さらに日本での来季開幕戦は、2028年「ロス五輪」野球種目のロビー活動にも有利に働く。
昨年のWBCで優勝を逃したメジャーリーグ機構は意外にも、ロス五輪で復活する野球競技への参加に消極的姿勢を見せている。2028年ロス五輪は7月14日から30日に開催予定で、リーグ戦のペナントレースと重なるため、同機構のロブ・マンフレッド・コミッショナーは過密日程を理由に、メジャーリーガーの五輪派遣は難しい、との見解を出していた。

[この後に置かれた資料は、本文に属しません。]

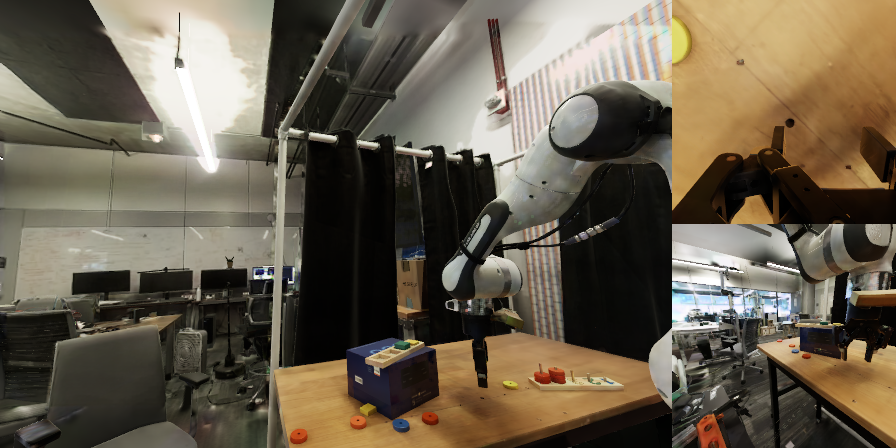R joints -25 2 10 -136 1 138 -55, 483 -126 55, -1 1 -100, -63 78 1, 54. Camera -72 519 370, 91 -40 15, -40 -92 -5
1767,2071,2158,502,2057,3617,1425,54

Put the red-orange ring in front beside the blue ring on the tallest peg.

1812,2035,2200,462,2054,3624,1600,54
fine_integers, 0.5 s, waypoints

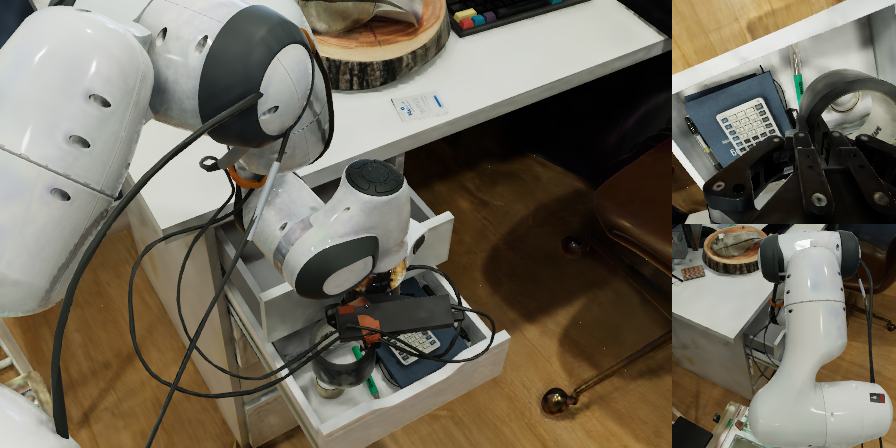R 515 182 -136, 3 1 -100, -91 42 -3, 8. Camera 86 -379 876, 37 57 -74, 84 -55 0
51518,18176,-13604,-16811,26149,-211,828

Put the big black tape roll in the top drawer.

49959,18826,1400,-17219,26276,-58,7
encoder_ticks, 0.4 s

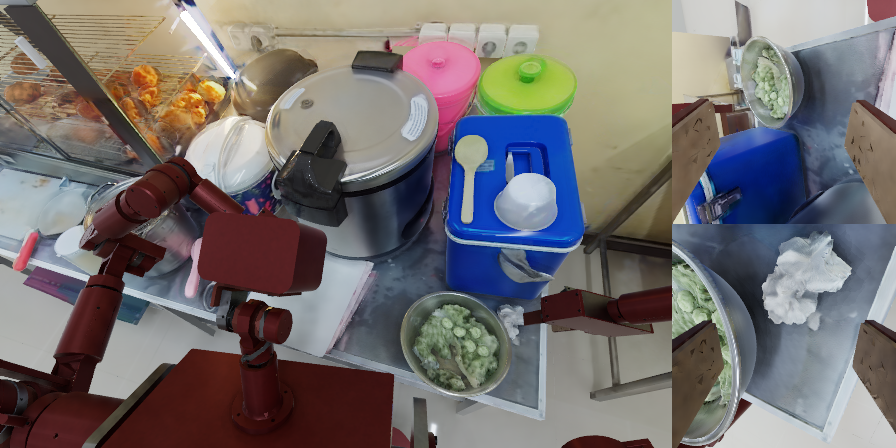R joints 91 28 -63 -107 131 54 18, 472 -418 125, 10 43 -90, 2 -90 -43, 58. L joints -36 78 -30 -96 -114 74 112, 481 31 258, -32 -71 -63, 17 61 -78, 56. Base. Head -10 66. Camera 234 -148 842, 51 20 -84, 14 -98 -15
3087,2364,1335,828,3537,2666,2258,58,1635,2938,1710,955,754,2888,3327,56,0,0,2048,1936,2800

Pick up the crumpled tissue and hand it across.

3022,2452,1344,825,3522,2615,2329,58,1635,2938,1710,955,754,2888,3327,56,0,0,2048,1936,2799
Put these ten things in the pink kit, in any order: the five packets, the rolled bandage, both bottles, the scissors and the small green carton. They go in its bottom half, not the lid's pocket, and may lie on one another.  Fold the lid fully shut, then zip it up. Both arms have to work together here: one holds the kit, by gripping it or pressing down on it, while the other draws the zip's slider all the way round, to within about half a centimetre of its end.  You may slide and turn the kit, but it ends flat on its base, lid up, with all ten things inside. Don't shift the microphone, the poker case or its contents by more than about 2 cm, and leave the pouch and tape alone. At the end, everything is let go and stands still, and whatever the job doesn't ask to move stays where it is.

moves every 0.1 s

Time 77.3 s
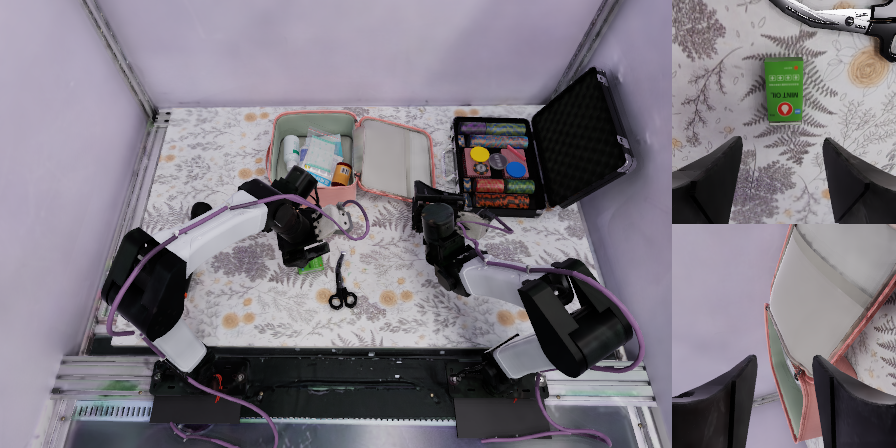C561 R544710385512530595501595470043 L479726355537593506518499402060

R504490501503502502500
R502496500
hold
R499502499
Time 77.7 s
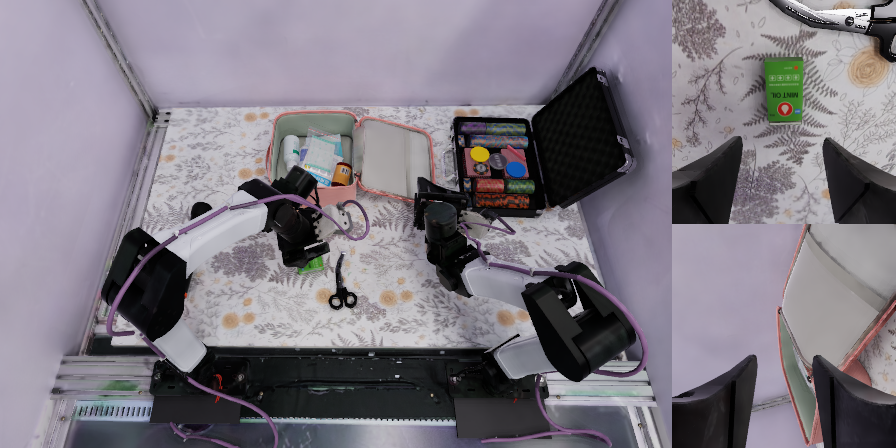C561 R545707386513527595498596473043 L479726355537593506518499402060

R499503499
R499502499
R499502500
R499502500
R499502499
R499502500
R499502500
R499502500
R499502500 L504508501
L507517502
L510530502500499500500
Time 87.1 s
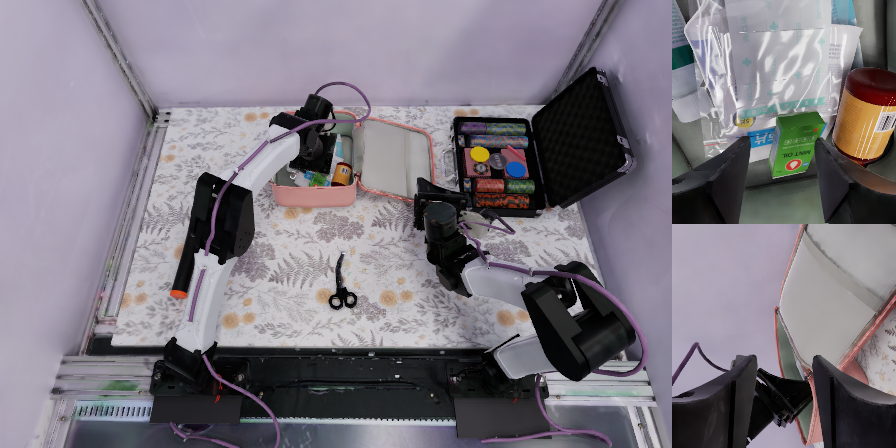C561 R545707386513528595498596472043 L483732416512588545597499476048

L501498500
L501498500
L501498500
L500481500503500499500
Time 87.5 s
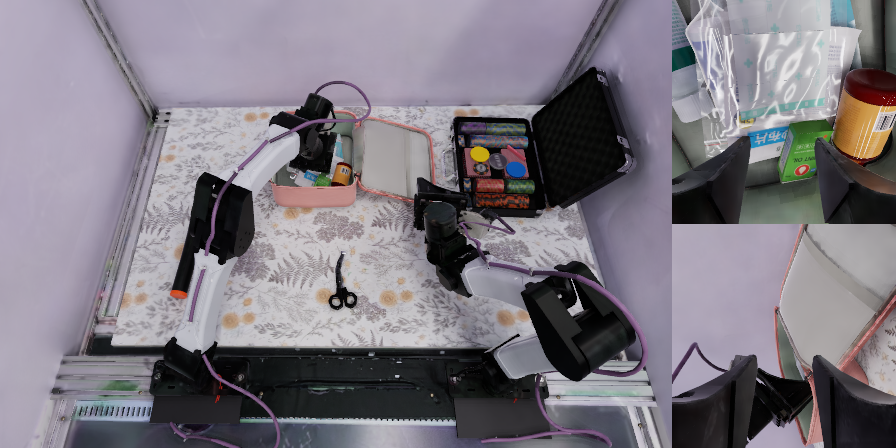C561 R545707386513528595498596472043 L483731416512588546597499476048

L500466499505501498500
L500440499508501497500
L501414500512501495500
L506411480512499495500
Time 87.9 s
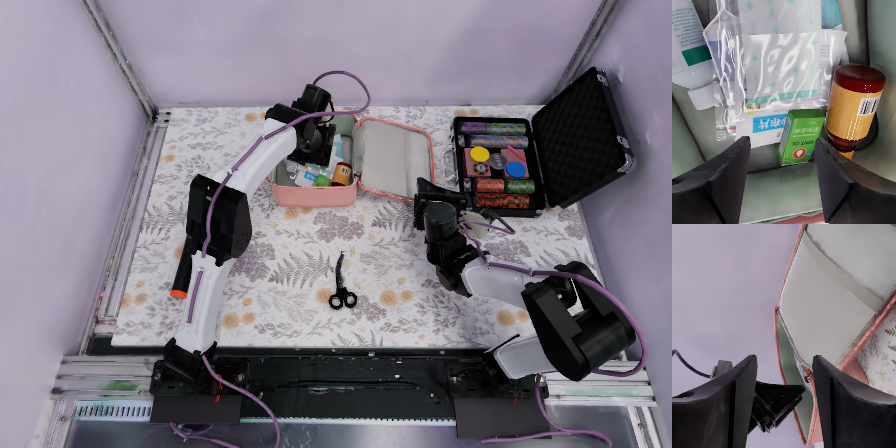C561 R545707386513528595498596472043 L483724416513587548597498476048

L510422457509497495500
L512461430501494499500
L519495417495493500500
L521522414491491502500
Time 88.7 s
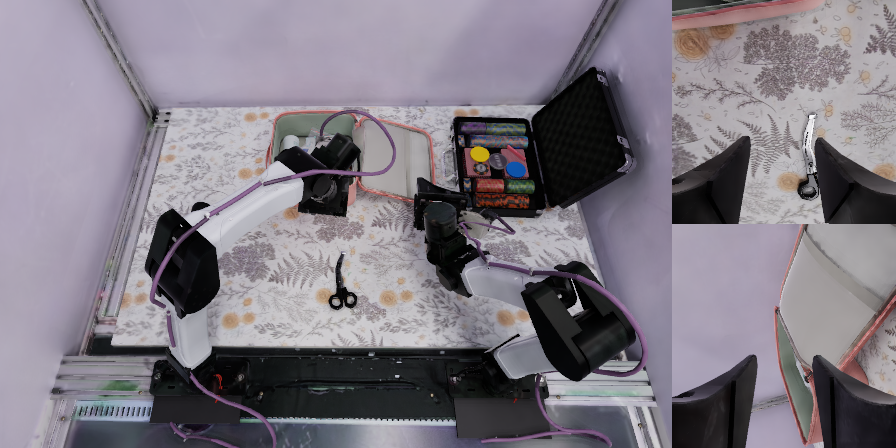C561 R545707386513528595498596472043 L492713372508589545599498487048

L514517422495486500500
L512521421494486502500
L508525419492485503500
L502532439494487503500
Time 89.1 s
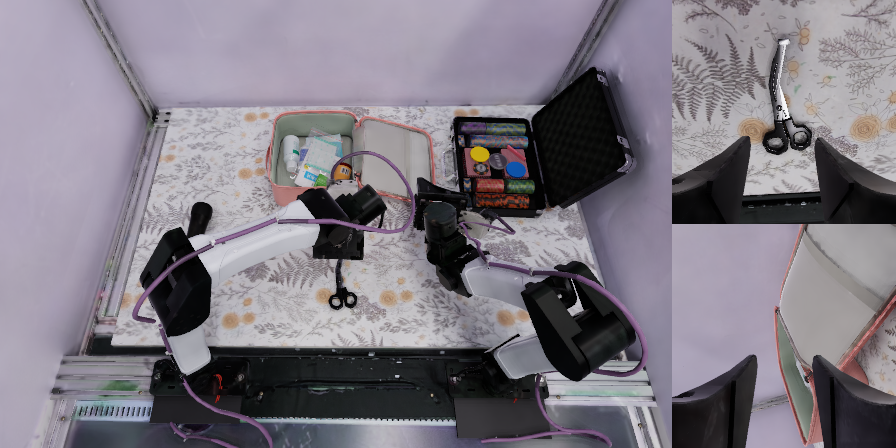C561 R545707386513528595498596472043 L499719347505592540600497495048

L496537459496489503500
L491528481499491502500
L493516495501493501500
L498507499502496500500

MLBの思惑に対し、大谷は先日のオールスター戦前の記者会見で、
「出たい気持ちはもちろんある。五輪は特別。ふだん野球を見ない人たちも、見る機会が増える。野球界にも大事なこと。個人的にも出てみたいという気持ちはある」
ロス五輪に日本代表として出場する意思があることを、ハッキリと示していたのである。
この大谷の発言は重い。アメリカの「若者の野球離れ」は深刻で、全米のリトルリーグチーム数は1990年代の10分の1以下になった。中南米とアジア、ヨーロッパでの野球ファン人口を増やさないと、この先のメジャーリーグ発展はありえない。来季ドジャース開幕戦を東京ドームで開催するのには、ロス五輪野球競技をより多くの視聴者に見てもらうためのプロモーション活動でもあるのだ。
東京ドームでの開幕戦がアジアや南米で放映され、グッズが飛ぶように売れれば、その実績を引っさげて「ロス五輪野球競技へのメジャーリーガー参戦」のロビー活動の後押しにもなる。
大谷にとって第二の故郷となったロサンゼルスと野球に恩返しするため、二刀流の舞台は整った。